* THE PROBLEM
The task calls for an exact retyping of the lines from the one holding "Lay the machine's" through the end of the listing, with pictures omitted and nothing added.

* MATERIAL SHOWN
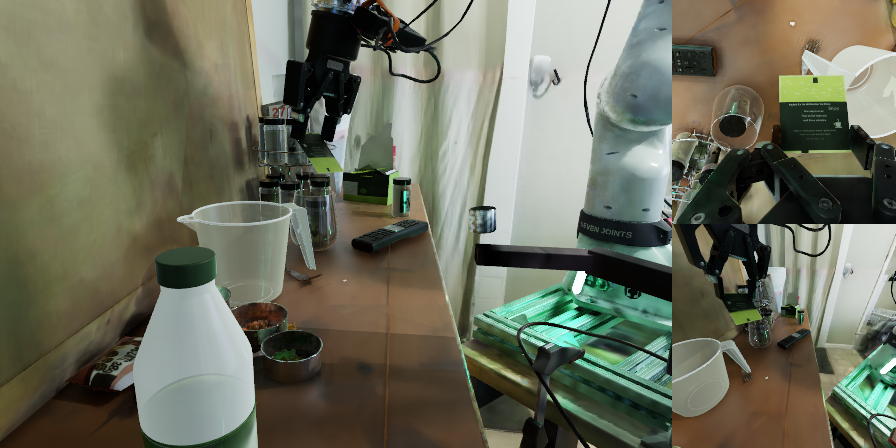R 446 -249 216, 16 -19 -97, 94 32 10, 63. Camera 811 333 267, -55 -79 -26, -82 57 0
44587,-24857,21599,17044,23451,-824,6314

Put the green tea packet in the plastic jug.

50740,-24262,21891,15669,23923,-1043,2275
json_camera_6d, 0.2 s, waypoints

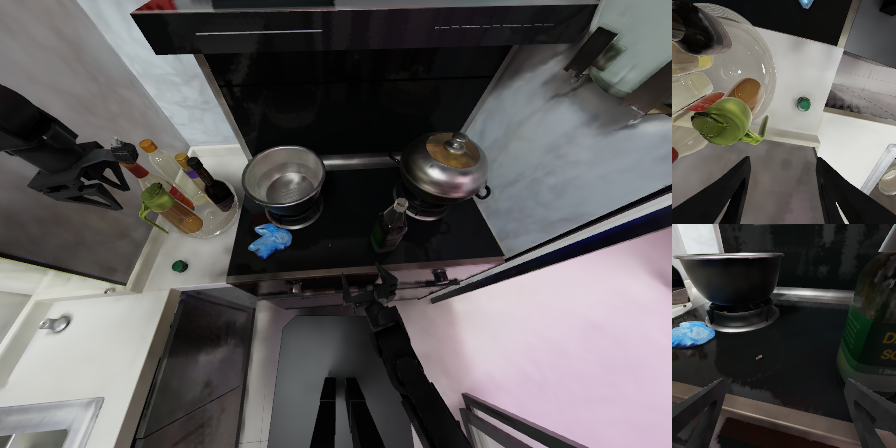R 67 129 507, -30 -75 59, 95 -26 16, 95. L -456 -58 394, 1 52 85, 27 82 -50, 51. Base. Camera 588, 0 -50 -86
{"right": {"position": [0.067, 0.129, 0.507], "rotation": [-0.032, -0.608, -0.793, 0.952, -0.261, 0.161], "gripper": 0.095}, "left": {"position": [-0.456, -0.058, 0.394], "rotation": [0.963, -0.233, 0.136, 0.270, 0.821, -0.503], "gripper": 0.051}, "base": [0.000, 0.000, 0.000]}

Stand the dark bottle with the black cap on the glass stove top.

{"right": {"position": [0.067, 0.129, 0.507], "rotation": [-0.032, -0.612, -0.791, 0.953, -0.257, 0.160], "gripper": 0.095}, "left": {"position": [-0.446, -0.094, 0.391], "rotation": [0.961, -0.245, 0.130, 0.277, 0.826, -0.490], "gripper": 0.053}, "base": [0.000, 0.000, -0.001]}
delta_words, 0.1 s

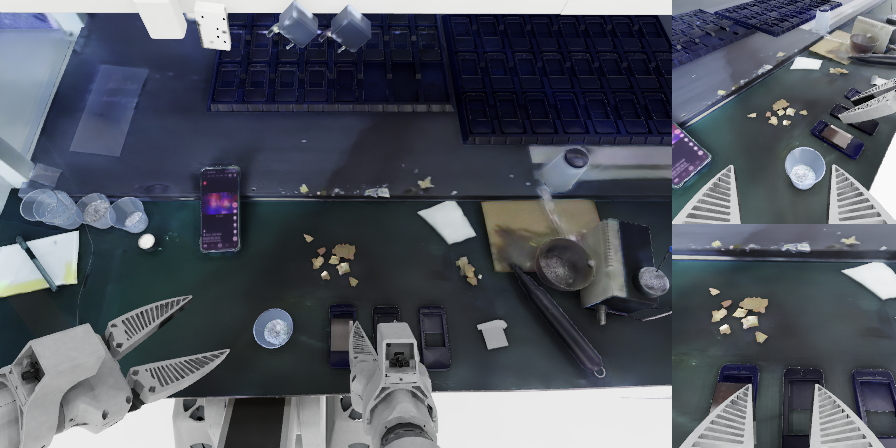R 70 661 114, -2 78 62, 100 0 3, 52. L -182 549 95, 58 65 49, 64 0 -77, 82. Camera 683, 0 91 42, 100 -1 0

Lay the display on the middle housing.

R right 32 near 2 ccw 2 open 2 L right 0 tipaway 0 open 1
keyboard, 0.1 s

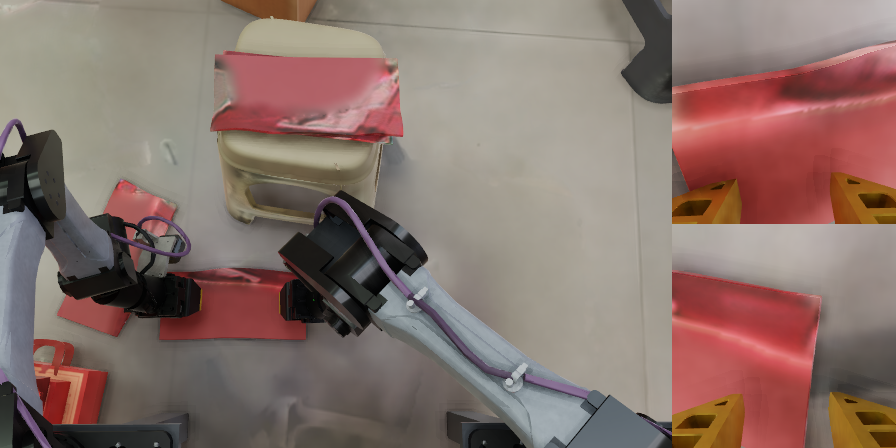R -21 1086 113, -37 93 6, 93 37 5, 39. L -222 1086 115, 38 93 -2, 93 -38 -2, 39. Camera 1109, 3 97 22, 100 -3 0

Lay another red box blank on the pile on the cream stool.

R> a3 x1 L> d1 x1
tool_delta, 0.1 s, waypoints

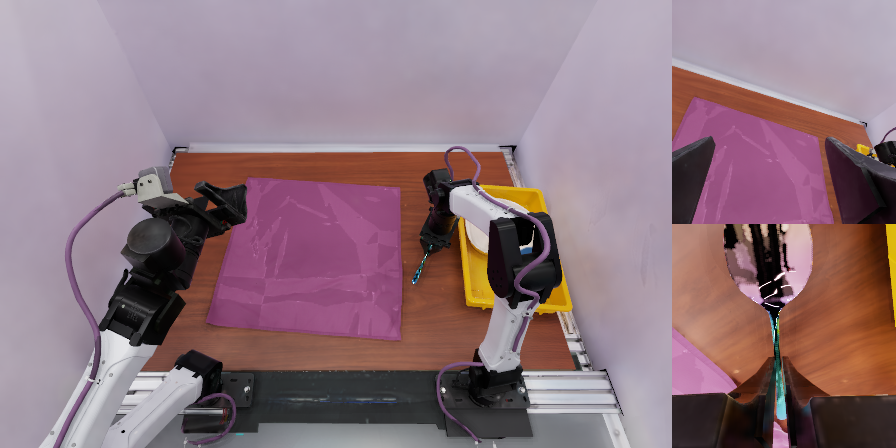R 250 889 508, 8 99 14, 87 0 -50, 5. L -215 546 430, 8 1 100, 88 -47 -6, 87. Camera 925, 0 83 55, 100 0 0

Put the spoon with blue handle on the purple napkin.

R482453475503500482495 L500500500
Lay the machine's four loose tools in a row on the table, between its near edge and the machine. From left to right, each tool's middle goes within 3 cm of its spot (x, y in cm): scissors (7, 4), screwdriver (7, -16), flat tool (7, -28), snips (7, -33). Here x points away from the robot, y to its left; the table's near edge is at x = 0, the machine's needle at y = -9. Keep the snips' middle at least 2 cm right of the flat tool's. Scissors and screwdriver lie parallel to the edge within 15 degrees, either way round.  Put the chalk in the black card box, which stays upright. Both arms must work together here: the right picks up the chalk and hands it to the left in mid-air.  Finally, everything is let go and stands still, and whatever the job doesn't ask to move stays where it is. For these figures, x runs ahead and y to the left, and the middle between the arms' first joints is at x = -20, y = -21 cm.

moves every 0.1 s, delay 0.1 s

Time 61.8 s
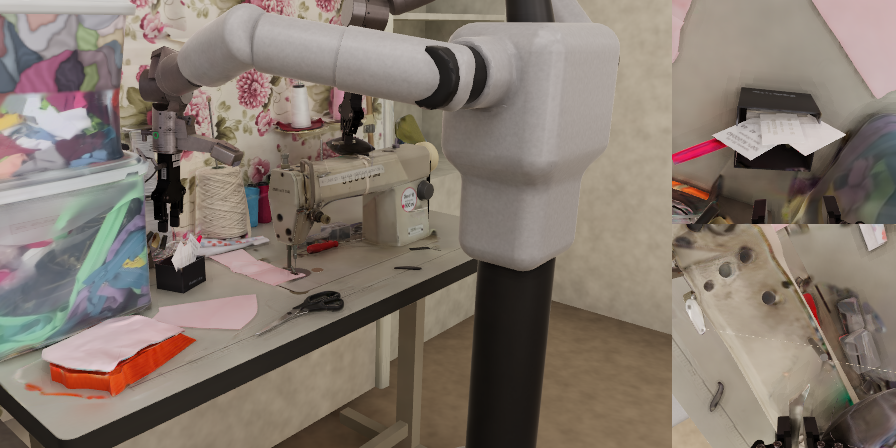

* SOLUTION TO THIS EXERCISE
Lay the machine's four loose tools in a row on the table, between its near edge and the machine. From left to right, each tool's middle goes within 3 cm of its spot (x, y in cm): scissors (7, 4), screwdriver (7, -16), flat tool (7, -28), snips (7, -33). Here x points away from the robot, y to its left; the table's near edge is at x = 0, the machine's needle at y = -9. Keep the snips' middle at least 2 cm right of the flat tool's. Scissors and screwdriver lie parallel to the edge within 15 degrees, either way round.  Put the chalk in the black card box, which stays upright. Both arms must work together here: the right picks up the chalk and hands it to the left in mid-air.  Finally, everything is let go and stands still, and whatever the job doesn't ask to move stays where it is. For these figures, x runs ahead and y to the left, and the middle between the arms' first joints is at x = -20, y = -21 cm.

moves every 0.1 s, delay 0.1 s

Time 61.8 s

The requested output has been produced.